Short Report by David Zaha: AlphaFold SAE: Understanding the Hidden Layers of AlphaFold for Protein Conformation Generation (June-August)

Anett Albrecht/ January 3, 2025/ News, Research

Predicting protein structures is a cornerstone of computational biology, with significant implications for drug discovery and bioengineering. AlphaFold has revolutionized this field, achieving near-experimental accuracy in structure prediction. However, its ability to generate conformational ensembles—critical for understanding protein flexibility—remains limited. This challenge arises because AlphaFold is essentially a black-box model, making it difficult to extract insights about alternative protein conformations.

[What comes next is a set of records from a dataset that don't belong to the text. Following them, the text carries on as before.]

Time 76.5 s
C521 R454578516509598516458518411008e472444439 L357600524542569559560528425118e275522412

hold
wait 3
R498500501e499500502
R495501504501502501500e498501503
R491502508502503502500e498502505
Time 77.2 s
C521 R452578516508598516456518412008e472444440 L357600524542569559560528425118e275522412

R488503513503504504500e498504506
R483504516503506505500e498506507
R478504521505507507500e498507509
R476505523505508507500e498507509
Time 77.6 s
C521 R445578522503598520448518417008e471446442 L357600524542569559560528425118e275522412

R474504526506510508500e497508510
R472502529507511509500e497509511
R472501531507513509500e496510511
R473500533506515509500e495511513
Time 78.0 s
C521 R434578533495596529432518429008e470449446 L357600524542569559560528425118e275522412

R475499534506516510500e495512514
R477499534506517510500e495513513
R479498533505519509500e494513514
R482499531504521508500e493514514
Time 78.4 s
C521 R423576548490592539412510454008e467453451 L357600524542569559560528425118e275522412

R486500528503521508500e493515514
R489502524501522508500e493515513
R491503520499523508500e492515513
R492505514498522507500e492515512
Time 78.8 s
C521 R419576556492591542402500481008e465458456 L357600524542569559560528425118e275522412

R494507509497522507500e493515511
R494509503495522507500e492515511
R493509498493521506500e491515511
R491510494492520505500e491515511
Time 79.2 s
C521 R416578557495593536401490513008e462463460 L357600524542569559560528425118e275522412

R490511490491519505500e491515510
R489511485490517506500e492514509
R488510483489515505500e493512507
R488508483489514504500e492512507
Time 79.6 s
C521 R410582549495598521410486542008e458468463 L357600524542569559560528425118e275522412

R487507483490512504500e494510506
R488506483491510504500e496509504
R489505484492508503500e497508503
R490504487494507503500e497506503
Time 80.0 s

Sparse autoencoders (SAEs) have shown promise in interpreting and steering outputs of deep learning models, especially in large language models. Applying SAE techniques to AlphaFold could enhance its ability to generate diverse structural ensembles, providing deeper insights into protein dynamics and function.

Over the summer, I explored methods to encourage AlphaFold to generate conformational ensembles. I analyzed its distograms, which represent the probability distribution of distances between residue pairs, to understand how structural variability is encoded. Additionally, I worked with AlphaFlow, a modified AlphaFold variant incorporating probability flow techniques to produce ensemble predictions. I retrained AlphaFlow on datasets containing known conformational ensembles to improve its flexibility.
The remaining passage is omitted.